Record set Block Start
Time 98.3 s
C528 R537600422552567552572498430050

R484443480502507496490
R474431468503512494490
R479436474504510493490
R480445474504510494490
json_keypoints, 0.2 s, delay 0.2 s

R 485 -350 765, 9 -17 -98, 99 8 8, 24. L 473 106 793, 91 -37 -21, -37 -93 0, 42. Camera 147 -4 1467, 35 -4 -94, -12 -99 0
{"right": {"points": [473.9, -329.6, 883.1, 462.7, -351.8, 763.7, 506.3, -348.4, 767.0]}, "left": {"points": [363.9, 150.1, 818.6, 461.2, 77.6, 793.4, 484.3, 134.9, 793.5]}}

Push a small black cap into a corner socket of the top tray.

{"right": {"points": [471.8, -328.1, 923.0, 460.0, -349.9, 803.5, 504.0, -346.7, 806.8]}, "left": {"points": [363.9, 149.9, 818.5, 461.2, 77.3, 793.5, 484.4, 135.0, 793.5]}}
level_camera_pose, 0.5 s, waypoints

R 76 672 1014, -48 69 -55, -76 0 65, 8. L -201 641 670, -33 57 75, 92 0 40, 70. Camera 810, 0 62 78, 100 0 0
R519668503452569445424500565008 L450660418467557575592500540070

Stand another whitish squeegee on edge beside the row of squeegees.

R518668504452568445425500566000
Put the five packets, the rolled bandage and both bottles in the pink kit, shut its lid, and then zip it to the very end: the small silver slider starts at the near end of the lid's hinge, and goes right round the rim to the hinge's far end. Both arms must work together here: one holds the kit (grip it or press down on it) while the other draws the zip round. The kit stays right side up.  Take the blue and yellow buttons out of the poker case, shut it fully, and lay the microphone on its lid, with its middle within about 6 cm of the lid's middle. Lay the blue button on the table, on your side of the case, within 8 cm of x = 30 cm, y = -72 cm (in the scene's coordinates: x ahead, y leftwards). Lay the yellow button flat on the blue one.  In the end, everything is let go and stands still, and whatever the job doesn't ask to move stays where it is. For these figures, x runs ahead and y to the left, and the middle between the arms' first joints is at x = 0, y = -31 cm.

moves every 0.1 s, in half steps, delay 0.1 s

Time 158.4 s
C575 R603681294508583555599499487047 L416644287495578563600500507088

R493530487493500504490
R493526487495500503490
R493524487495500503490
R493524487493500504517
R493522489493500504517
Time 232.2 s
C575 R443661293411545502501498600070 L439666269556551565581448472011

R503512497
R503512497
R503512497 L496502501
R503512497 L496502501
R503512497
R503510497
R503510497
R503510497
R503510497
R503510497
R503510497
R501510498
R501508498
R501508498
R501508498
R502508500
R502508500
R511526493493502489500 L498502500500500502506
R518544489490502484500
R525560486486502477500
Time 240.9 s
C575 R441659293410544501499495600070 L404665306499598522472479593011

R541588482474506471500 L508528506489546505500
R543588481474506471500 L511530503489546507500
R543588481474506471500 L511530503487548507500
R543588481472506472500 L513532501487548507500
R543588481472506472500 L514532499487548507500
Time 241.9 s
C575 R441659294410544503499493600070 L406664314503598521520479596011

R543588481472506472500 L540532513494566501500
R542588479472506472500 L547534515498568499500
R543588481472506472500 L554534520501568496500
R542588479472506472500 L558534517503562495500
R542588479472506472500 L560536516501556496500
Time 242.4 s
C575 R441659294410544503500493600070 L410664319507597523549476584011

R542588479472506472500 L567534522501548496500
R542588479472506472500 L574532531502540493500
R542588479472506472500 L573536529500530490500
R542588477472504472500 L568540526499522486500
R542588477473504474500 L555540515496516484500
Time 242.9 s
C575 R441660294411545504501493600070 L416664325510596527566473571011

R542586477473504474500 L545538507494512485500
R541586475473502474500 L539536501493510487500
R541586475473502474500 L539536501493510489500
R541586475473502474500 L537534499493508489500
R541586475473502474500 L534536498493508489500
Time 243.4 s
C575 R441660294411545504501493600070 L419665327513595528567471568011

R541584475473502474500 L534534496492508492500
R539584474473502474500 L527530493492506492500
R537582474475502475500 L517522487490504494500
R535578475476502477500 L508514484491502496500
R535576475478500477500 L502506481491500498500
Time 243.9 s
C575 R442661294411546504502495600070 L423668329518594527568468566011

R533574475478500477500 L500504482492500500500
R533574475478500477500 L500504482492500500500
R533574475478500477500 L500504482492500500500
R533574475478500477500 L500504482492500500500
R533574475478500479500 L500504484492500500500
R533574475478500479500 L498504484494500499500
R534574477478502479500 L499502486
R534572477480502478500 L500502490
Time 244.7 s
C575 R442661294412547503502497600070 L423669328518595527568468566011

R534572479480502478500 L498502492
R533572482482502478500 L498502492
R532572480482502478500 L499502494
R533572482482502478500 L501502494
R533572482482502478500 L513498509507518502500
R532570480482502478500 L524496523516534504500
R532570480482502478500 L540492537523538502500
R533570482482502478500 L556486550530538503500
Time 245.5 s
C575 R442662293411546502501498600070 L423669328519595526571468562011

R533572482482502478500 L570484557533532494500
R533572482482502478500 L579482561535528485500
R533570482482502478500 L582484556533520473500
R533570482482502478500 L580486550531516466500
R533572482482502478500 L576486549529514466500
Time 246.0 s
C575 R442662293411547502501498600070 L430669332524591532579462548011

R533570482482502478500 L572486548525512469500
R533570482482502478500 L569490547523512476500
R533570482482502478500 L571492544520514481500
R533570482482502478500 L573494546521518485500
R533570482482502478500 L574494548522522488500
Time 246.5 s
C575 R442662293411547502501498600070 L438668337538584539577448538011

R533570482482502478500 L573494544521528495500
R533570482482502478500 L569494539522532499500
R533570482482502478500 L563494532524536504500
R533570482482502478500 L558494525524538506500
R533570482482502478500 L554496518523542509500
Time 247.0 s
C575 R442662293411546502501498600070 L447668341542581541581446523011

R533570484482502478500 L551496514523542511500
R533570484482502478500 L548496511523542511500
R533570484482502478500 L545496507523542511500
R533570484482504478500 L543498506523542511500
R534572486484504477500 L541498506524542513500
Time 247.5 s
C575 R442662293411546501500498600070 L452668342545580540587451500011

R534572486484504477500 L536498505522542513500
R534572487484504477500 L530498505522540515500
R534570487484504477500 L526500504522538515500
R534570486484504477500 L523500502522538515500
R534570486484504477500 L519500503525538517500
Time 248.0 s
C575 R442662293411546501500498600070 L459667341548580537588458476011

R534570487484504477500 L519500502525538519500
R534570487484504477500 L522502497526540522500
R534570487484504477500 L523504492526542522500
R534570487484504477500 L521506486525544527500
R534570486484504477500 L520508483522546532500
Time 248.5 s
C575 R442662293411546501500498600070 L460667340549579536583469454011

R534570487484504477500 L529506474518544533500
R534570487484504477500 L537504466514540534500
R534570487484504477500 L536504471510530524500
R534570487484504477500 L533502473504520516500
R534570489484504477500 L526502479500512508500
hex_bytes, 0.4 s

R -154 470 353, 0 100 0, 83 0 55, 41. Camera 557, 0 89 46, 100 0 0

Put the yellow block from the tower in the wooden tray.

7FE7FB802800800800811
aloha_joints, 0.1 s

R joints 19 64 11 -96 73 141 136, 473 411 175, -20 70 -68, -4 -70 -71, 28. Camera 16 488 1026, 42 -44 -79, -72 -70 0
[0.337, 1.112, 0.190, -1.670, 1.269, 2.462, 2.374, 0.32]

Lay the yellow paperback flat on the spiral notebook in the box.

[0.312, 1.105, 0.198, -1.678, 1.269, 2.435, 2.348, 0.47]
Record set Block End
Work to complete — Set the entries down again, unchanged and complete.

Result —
Time 98.3 s
C528 R537600422552567552572498430050

R484443480502507496490
R474431468503512494490
R479436474504510493490
R480445474504510494490
json_keypoints, 0.2 s, delay 0.2 s

R 485 -350 765, 9 -17 -98, 99 8 8, 24. L 473 106 793, 91 -37 -21, -37 -93 0, 42. Camera 147 -4 1467, 35 -4 -94, -12 -99 0
{"right": {"points": [473.9, -329.6, 883.1, 462.7, -351.8, 763.7, 506.3, -348.4, 767.0]}, "left": {"points": [363.9, 150.1, 818.6, 461.2, 77.6, 793.4, 484.3, 134.9, 793.5]}}

Push a small black cap into a corner socket of the top tray.

{"right": {"points": [471.8, -328.1, 923.0, 460.0, -349.9, 803.5, 504.0, -346.7, 806.8]}, "left": {"points": [363.9, 149.9, 818.5, 461.2, 77.3, 793.5, 484.4, 135.0, 793.5]}}
level_camera_pose, 0.5 s, waypoints

R 76 672 1014, -48 69 -55, -76 0 65, 8. L -201 641 670, -33 57 75, 92 0 40, 70. Camera 810, 0 62 78, 100 0 0
R519668503452569445424500565008 L450660418467557575592500540070

Stand another whitish squeegee on edge beside the row of squeegees.

R518668504452568445425500566000
Put the five packets, the rolled bandage and both bottles in the pink kit, shut its lid, and then zip it to the very end: the small silver slider starts at the near end of the lid's hinge, and goes right round the rim to the hinge's far end. Both arms must work together here: one holds the kit (grip it or press down on it) while the other draws the zip round. The kit stays right side up.  Take the blue and yellow buttons out of the poker case, shut it fully, and lay the microphone on its lid, with its middle within about 6 cm of the lid's middle. Lay the blue button on the table, on your side of the case, within 8 cm of x = 30 cm, y = -72 cm (in the scene's coordinates: x ahead, y leftwards). Lay the yellow button flat on the blue one.  In the end, everything is let go and stands still, and whatever the job doesn't ask to move stays where it is. For these figures, x runs ahead and y to the left, and the middle between the arms' first joints is at x = 0, y = -31 cm.

moves every 0.1 s, in half steps, delay 0.1 s

Time 158.4 s
C575 R603681294508583555599499487047 L416644287495578563600500507088

R493530487493500504490
R493526487495500503490
R493524487495500503490
R493524487493500504517
R493522489493500504517
Time 232.2 s
C575 R443661293411545502501498600070 L439666269556551565581448472011

R503512497
R503512497
R503512497 L496502501
R503512497 L496502501
R503512497
R503510497
R503510497
R503510497
R503510497
R503510497
R503510497
R501510498
R501508498
R501508498
R501508498
R502508500
R502508500
R511526493493502489500 L498502500500500502506
R518544489490502484500
R525560486486502477500
Time 240.9 s
C575 R441659293410544501499495600070 L404665306499598522472479593011

R541588482474506471500 L508528506489546505500
R543588481474506471500 L511530503489546507500
R543588481474506471500 L511530503487548507500
R543588481472506472500 L513532501487548507500
R543588481472506472500 L514532499487548507500
Time 241.9 s
C575 R441659294410544503499493600070 L406664314503598521520479596011

R543588481472506472500 L540532513494566501500
R542588479472506472500 L547534515498568499500
R543588481472506472500 L554534520501568496500
R542588479472506472500 L558534517503562495500
R542588479472506472500 L560536516501556496500
Time 242.4 s
C575 R441659294410544503500493600070 L410664319507597523549476584011

R542588479472506472500 L567534522501548496500
R542588479472506472500 L574532531502540493500
R542588479472506472500 L573536529500530490500
R542588477472504472500 L568540526499522486500
R542588477473504474500 L555540515496516484500
Time 242.9 s
C575 R441660294411545504501493600070 L416664325510596527566473571011

R542586477473504474500 L545538507494512485500
R541586475473502474500 L539536501493510487500
R541586475473502474500 L539536501493510489500
R541586475473502474500 L537534499493508489500
R541586475473502474500 L534536498493508489500
Time 243.4 s
C575 R441660294411545504501493600070 L419665327513595528567471568011

R541584475473502474500 L534534496492508492500
R539584474473502474500 L527530493492506492500
R537582474475502475500 L517522487490504494500
R535578475476502477500 L508514484491502496500
R535576475478500477500 L502506481491500498500
Time 243.9 s
C575 R442661294411546504502495600070 L423668329518594527568468566011

R533574475478500477500 L500504482492500500500
R533574475478500477500 L500504482492500500500
R533574475478500477500 L500504482492500500500
R533574475478500477500 L500504482492500500500
R533574475478500479500 L500504484492500500500
R533574475478500479500 L498504484494500499500
R534574477478502479500 L499502486
R534572477480502478500 L500502490
Time 244.7 s
C575 R442661294412547503502497600070 L423669328518595527568468566011

R534572479480502478500 L498502492
R533572482482502478500 L498502492
R532572480482502478500 L499502494
R533572482482502478500 L501502494
R533572482482502478500 L513498509507518502500
R532570480482502478500 L524496523516534504500
R532570480482502478500 L540492537523538502500
R533570482482502478500 L556486550530538503500
Time 245.5 s
C575 R442662293411546502501498600070 L423669328519595526571468562011

R533572482482502478500 L570484557533532494500
R533572482482502478500 L579482561535528485500
R533570482482502478500 L582484556533520473500
R533570482482502478500 L580486550531516466500
R533572482482502478500 L576486549529514466500
Time 246.0 s
C575 R442662293411547502501498600070 L430669332524591532579462548011

R533570482482502478500 L572486548525512469500
R533570482482502478500 L569490547523512476500
R533570482482502478500 L571492544520514481500
R533570482482502478500 L573494546521518485500
R533570482482502478500 L574494548522522488500
Time 246.5 s
C575 R442662293411547502501498600070 L438668337538584539577448538011

R533570482482502478500 L573494544521528495500
R533570482482502478500 L569494539522532499500
R533570482482502478500 L563494532524536504500
R533570482482502478500 L558494525524538506500
R533570482482502478500 L554496518523542509500
Time 247.0 s
C575 R442662293411546502501498600070 L447668341542581541581446523011

R533570484482502478500 L551496514523542511500
R533570484482502478500 L548496511523542511500
R533570484482502478500 L545496507523542511500
R533570484482504478500 L543498506523542511500
R534572486484504477500 L541498506524542513500
Time 247.5 s
C575 R442662293411546501500498600070 L452668342545580540587451500011

R534572486484504477500 L536498505522542513500
R534572487484504477500 L530498505522540515500
R534570487484504477500 L526500504522538515500
R534570486484504477500 L523500502522538515500
R534570486484504477500 L519500503525538517500
Time 248.0 s
C575 R442662293411546501500498600070 L459667341548580537588458476011

R534570487484504477500 L519500502525538519500
R534570487484504477500 L522502497526540522500
R534570487484504477500 L523504492526542522500
R534570487484504477500 L521506486525544527500
R534570486484504477500 L520508483522546532500
Time 248.5 s
C575 R442662293411546501500498600070 L460667340549579536583469454011

R534570487484504477500 L529506474518544533500
R534570487484504477500 L537504466514540534500
R534570487484504477500 L536504471510530524500
R534570487484504477500 L533502473504520516500
R534570489484504477500 L526502479500512508500
hex_bytes, 0.4 s

R -154 470 353, 0 100 0, 83 0 55, 41. Camera 557, 0 89 46, 100 0 0

Put the yellow block from the tower in the wooden tray.

7FE7FB802800800800811
aloha_joints, 0.1 s

R joints 19 64 11 -96 73 141 136, 473 411 175, -20 70 -68, -4 -70 -71, 28. Camera 16 488 1026, 42 -44 -79, -72 -70 0
[0.337, 1.112, 0.190, -1.670, 1.269, 2.462, 2.374, 0.32]

Lay the yellow paperback flat on the spiral notebook in the box.

[0.312, 1.105, 0.198, -1.678, 1.269, 2.435, 2.348, 0.47]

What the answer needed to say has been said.